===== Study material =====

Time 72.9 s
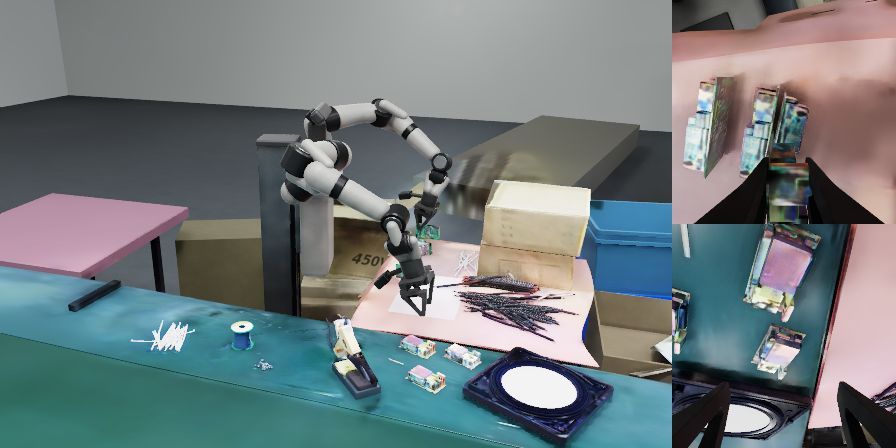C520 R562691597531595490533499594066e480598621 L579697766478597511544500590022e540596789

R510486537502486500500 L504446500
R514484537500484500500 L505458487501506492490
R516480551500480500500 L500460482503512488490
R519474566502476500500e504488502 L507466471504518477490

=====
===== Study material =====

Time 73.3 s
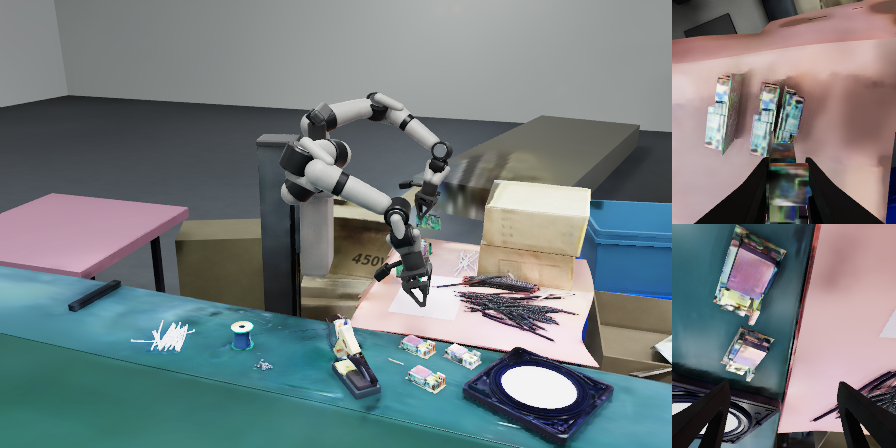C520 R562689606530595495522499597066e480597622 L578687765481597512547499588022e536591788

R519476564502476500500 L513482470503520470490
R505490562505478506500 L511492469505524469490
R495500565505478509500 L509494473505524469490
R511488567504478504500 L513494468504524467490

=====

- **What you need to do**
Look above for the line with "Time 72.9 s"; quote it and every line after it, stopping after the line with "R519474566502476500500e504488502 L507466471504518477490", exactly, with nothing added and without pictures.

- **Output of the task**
Time 72.9 s
C520 R562691597531595490533499594066e480598621 L579697766478597511544500590022e540596789

R510486537502486500500 L504446500
R514484537500484500500 L505458487501506492490
R516480551500480500500 L500460482503512488490
R519474566502476500500e504488502 L507466471504518477490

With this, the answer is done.